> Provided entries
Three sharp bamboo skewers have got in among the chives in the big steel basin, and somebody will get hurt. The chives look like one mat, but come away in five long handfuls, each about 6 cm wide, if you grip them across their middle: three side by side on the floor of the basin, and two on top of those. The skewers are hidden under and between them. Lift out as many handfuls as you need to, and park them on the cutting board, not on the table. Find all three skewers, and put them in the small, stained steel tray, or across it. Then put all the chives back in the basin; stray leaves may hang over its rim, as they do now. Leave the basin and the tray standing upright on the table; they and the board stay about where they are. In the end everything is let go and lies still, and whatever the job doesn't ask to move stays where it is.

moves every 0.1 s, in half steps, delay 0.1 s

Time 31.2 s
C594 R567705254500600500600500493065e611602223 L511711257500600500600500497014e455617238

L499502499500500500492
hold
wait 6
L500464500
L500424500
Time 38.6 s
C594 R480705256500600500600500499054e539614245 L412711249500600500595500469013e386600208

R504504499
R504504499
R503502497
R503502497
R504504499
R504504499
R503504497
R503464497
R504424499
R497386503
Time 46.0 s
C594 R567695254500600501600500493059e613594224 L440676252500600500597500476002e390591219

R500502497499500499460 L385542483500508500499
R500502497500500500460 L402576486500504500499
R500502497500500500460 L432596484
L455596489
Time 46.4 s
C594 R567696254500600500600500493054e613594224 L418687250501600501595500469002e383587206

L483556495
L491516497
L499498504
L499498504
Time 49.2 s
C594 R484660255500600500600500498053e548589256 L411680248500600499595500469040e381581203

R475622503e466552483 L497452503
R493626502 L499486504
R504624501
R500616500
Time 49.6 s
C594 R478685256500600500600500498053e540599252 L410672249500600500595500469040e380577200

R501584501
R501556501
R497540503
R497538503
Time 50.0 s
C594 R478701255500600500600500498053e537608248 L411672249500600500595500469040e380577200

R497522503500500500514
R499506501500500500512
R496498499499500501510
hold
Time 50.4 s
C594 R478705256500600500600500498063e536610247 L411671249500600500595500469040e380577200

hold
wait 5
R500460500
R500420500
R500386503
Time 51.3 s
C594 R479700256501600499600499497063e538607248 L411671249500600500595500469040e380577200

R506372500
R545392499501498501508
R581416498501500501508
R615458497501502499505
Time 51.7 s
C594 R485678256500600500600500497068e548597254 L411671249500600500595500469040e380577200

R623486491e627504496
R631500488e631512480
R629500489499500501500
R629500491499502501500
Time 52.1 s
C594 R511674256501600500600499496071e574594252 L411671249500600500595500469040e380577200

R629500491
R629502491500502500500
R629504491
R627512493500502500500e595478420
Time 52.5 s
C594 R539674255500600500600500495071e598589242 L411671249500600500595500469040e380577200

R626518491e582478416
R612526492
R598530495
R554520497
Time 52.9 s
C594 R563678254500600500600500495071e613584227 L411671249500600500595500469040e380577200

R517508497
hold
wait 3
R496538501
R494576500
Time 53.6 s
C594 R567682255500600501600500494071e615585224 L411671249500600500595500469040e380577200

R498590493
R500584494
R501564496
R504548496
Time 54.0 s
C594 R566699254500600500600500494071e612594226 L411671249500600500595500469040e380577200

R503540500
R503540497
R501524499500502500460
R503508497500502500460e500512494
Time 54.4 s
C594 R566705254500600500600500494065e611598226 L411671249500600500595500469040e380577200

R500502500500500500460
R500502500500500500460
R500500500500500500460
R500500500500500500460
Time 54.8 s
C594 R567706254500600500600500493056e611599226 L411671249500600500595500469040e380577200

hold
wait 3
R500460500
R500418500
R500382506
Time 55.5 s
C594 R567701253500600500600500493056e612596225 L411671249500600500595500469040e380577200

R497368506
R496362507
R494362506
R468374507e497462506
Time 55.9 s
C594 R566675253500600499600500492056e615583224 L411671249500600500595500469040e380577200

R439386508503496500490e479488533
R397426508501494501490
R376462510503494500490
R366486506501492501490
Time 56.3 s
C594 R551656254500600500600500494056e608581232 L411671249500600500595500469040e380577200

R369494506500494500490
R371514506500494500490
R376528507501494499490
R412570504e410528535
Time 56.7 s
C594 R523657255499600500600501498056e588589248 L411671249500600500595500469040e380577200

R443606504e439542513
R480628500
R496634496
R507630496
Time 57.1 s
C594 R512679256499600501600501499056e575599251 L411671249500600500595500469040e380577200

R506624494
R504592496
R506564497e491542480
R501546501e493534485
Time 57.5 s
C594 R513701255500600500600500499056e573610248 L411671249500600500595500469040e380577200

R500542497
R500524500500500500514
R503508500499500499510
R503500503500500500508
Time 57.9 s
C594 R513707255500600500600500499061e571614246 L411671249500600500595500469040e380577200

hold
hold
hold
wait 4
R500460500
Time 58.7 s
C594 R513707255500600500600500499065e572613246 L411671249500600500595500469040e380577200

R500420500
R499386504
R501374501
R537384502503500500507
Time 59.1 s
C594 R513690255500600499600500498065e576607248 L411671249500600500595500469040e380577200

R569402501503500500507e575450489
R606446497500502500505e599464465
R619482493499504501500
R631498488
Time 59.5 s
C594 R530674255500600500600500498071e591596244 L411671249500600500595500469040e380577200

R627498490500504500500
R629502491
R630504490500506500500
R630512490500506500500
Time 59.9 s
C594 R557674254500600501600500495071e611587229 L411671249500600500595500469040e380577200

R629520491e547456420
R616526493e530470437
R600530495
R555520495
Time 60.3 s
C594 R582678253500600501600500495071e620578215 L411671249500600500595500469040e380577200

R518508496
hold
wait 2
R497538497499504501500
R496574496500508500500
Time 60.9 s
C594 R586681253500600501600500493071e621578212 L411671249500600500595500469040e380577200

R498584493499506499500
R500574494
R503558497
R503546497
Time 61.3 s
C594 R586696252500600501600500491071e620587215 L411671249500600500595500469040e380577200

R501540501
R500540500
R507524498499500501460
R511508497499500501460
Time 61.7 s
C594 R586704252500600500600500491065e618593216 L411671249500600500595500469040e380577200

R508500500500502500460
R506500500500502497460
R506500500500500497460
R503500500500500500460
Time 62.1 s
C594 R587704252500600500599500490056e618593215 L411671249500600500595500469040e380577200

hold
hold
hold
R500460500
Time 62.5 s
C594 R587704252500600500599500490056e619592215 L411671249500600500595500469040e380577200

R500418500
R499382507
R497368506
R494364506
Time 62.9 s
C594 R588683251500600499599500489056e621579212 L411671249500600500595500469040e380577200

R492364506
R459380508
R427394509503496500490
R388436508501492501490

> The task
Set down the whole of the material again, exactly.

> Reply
Three sharp bamboo skewers have got in among the chives in the big steel basin, and somebody will get hurt. The chives look like one mat, but come away in five long handfuls, each about 6 cm wide, if you grip them across their middle: three side by side on the floor of the basin, and two on top of those. The skewers are hidden under and between them. Lift out as many handfuls as you need to, and park them on the cutting board, not on the table. Find all three skewers, and put them in the small, stained steel tray, or across it. Then put all the chives back in the basin; stray leaves may hang over its rim, as they do now. Leave the basin and the tray standing upright on the table; they and the board stay about where they are. In the end everything is let go and lies still, and whatever the job doesn't ask to move stays where it is.

moves every 0.1 s, in half steps, delay 0.1 s

Time 31.2 s
C594 R567705254500600500600500493065e611602223 L511711257500600500600500497014e455617238

L499502499500500500492
hold
wait 6
L500464500
L500424500
Time 38.6 s
C594 R480705256500600500600500499054e539614245 L412711249500600500595500469013e386600208

R504504499
R504504499
R503502497
R503502497
R504504499
R504504499
R503504497
R503464497
R504424499
R497386503
Time 46.0 s
C594 R567695254500600501600500493059e613594224 L440676252500600500597500476002e390591219

R500502497499500499460 L385542483500508500499
R500502497500500500460 L402576486500504500499
R500502497500500500460 L432596484
L455596489
Time 46.4 s
C594 R567696254500600500600500493054e613594224 L418687250501600501595500469002e383587206

L483556495
L491516497
L499498504
L499498504
Time 49.2 s
C594 R484660255500600500600500498053e548589256 L411680248500600499595500469040e381581203

R475622503e466552483 L497452503
R493626502 L499486504
R504624501
R500616500
Time 49.6 s
C594 R478685256500600500600500498053e540599252 L410672249500600500595500469040e380577200

R501584501
R501556501
R497540503
R497538503
Time 50.0 s
C594 R478701255500600500600500498053e537608248 L411672249500600500595500469040e380577200

R497522503500500500514
R499506501500500500512
R496498499499500501510
hold
Time 50.4 s
C594 R478705256500600500600500498063e536610247 L411671249500600500595500469040e380577200

hold
wait 5
R500460500
R500420500
R500386503
Time 51.3 s
C594 R479700256501600499600499497063e538607248 L411671249500600500595500469040e380577200

R506372500
R545392499501498501508
R581416498501500501508
R615458497501502499505
Time 51.7 s
C594 R485678256500600500600500497068e548597254 L411671249500600500595500469040e380577200

R623486491e627504496
R631500488e631512480
R629500489499500501500
R629500491499502501500
Time 52.1 s
C594 R511674256501600500600499496071e574594252 L411671249500600500595500469040e380577200

R629500491
R629502491500502500500
R629504491
R627512493500502500500e595478420
Time 52.5 s
C594 R539674255500600500600500495071e598589242 L411671249500600500595500469040e380577200

R626518491e582478416
R612526492
R598530495
R554520497
Time 52.9 s
C594 R563678254500600500600500495071e613584227 L411671249500600500595500469040e380577200

R517508497
hold
wait 3
R496538501
R494576500
Time 53.6 s
C594 R567682255500600501600500494071e615585224 L411671249500600500595500469040e380577200

R498590493
R500584494
R501564496
R504548496
Time 54.0 s
C594 R566699254500600500600500494071e612594226 L411671249500600500595500469040e380577200

R503540500
R503540497
R501524499500502500460
R503508497500502500460e500512494
Time 54.4 s
C594 R566705254500600500600500494065e611598226 L411671249500600500595500469040e380577200

R500502500500500500460
R500502500500500500460
R500500500500500500460
R500500500500500500460
Time 54.8 s
C594 R567706254500600500600500493056e611599226 L411671249500600500595500469040e380577200

hold
wait 3
R500460500
R500418500
R500382506
Time 55.5 s
C594 R567701253500600500600500493056e612596225 L411671249500600500595500469040e380577200

R497368506
R496362507
R494362506
R468374507e497462506
Time 55.9 s
C594 R566675253500600499600500492056e615583224 L411671249500600500595500469040e380577200

R439386508503496500490e479488533
R397426508501494501490
R376462510503494500490
R366486506501492501490
Time 56.3 s
C594 R551656254500600500600500494056e608581232 L411671249500600500595500469040e380577200

R369494506500494500490
R371514506500494500490
R376528507501494499490
R412570504e410528535
Time 56.7 s
C594 R523657255499600500600501498056e588589248 L411671249500600500595500469040e380577200

R443606504e439542513
R480628500
R496634496
R507630496
Time 57.1 s
C594 R512679256499600501600501499056e575599251 L411671249500600500595500469040e380577200

R506624494
R504592496
R506564497e491542480
R501546501e493534485
Time 57.5 s
C594 R513701255500600500600500499056e573610248 L411671249500600500595500469040e380577200

R500542497
R500524500500500500514
R503508500499500499510
R503500503500500500508
Time 57.9 s
C594 R513707255500600500600500499061e571614246 L411671249500600500595500469040e380577200

hold
hold
hold
wait 4
R500460500
Time 58.7 s
C594 R513707255500600500600500499065e572613246 L411671249500600500595500469040e380577200

R500420500
R499386504
R501374501
R537384502503500500507
Time 59.1 s
C594 R513690255500600499600500498065e576607248 L411671249500600500595500469040e380577200

R569402501503500500507e575450489
R606446497500502500505e599464465
R619482493499504501500
R631498488
Time 59.5 s
C594 R530674255500600500600500498071e591596244 L411671249500600500595500469040e380577200

R627498490500504500500
R629502491
R630504490500506500500
R630512490500506500500
Time 59.9 s
C594 R557674254500600501600500495071e611587229 L411671249500600500595500469040e380577200

R629520491e547456420
R616526493e530470437
R600530495
R555520495
Time 60.3 s
C594 R582678253500600501600500495071e620578215 L411671249500600500595500469040e380577200

R518508496
hold
wait 2
R497538497499504501500
R496574496500508500500
Time 60.9 s
C594 R586681253500600501600500493071e621578212 L411671249500600500595500469040e380577200

R498584493499506499500
R500574494
R503558497
R503546497
Time 61.3 s
C594 R586696252500600501600500491071e620587215 L411671249500600500595500469040e380577200

R501540501
R500540500
R507524498499500501460
R511508497499500501460
Time 61.7 s
C594 R586704252500600500600500491065e618593216 L411671249500600500595500469040e380577200

R508500500500502500460
R506500500500502497460
R506500500500500497460
R503500500500500500460
Time 62.1 s
C594 R587704252500600500599500490056e618593215 L411671249500600500595500469040e380577200

hold
hold
hold
R500460500
Time 62.5 s
C594 R587704252500600500599500490056e619592215 L411671249500600500595500469040e380577200

R500418500
R499382507
R497368506
R494364506
Time 62.9 s
C594 R588683251500600499599500489056e621579212 L411671249500600500595500469040e380577200

R492364506
R459380508
R427394509503496500490
R388436508501492501490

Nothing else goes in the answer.